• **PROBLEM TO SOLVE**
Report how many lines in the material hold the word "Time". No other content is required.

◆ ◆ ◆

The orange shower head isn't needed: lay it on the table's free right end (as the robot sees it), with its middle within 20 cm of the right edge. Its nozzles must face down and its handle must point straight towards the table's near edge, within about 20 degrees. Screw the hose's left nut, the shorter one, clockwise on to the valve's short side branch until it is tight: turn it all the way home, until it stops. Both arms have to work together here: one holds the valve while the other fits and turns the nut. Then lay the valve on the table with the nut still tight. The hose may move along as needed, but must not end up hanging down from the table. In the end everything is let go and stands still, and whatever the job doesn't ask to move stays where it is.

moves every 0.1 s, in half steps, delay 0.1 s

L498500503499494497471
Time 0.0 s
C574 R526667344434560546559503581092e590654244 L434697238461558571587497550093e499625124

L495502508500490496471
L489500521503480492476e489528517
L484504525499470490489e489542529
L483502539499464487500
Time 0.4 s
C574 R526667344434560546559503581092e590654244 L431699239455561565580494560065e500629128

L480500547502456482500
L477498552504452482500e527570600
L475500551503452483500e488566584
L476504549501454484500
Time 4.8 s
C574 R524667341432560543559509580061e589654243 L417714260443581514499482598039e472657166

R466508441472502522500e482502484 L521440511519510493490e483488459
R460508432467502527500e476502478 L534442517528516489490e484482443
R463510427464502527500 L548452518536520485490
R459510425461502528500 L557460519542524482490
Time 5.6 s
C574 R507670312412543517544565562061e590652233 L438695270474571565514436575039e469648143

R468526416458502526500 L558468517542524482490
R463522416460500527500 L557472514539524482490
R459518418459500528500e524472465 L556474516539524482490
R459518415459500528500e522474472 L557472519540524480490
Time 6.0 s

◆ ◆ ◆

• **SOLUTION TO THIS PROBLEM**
5